If there are people among the trainees who don’t program at all, try to place them in different groups, and have them play the part of learners for those groups. Alternatively, choose a different problem domain and develop a faded example for it.

Create a Parsons Problem (pairs/20 minutes)

Write five or six lines of code that does something useful, jumble them, and ask your partner to put them in order. If you are using an indentation-based language like Python, do not indent any of the lines; if you are using a curly-brace language like Java, do not include any of the curly braces. Again, if your group includes people who aren’t programmers, try using a different problem domain, such as making guacamole.

Minimal Manuals (individual/20 minutes)

Write a one-page guide to doing something simple that your learners might encounter in one of your classes, such as centering text horizontally or printing a number with a certain number of digits after the decimal points. Try to list at least three or four incorrect behaviors or outcomes the learner might see, and include a one- or two-line explanation of why each happens and how to correct it (i.e., go from symptoms to cause to fix).

Critiquing Graphics (individual/15 minutes)

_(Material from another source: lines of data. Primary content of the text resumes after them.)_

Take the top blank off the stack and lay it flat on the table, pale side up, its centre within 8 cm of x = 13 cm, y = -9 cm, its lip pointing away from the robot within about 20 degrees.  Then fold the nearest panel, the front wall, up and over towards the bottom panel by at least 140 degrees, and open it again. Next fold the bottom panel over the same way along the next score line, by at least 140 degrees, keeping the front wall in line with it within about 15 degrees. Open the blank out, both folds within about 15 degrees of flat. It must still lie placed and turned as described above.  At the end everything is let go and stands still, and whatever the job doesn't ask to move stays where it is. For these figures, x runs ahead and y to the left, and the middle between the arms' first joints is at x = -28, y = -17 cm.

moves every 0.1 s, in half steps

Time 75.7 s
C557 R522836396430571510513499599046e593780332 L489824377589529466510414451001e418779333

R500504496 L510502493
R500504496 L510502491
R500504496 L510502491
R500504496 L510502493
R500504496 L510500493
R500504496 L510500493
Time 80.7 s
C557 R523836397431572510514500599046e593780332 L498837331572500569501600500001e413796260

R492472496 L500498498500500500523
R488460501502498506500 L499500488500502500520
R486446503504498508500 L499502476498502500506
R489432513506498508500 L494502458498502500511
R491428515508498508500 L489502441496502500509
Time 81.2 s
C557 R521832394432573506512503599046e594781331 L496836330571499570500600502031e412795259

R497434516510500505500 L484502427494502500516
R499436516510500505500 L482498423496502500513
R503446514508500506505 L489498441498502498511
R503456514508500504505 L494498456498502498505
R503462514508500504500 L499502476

[Maye2009] presents six principles for designing good instructional graphics. As summarized in [Mill2016a], they are:


visually highlight the most important points that you want students to retain so that they stand out from less-critical material.

Spatial contiguity:

if using captions or other text to accompany graphics, place them as close to the graphics as practical to offset the cost of shifting between the two. If using diagrams or animations, place captions right next to relative components instead of putting them in one big block of text.

Temporal contiguity:

present spoken narration and graphics as close in time as practical—presenting both at once is better than presenting them one after another.


when presenting a long sequence of material or when students are inexperienced with the subject, break up the presentation into shorter segments and let students control how quickly they advance from one part to the next.


if students don’t know the major concepts and terminology used in your presentation, set up a module just to teach those concepts and terms and make sure they complete that module beforehand.


students learn better from pictures plus audio narration than from pictures plus text, unless there are technical words or symbols, or the students are non-native speakers.

Choose a lesson you have recently taught (or recently been taught) that uses slides or other static presentations, and rate its graphics as “low”, “medium”, or “high” according to these six criteria.

Cognitive Apprenticeship (pairs/15 minutes)

Pick a small coding problem (something you can do in two or three minutes) and think aloud as you work through it while your partner asks questions about what you’re doing and why. As you work, do not just comment on what you’re doing, but also on why you’re doing it, how you know it’s the right thing to do, and what alternatives you’ve considered but discarded. When you are done, swap roles with your partner and repeat the exercise.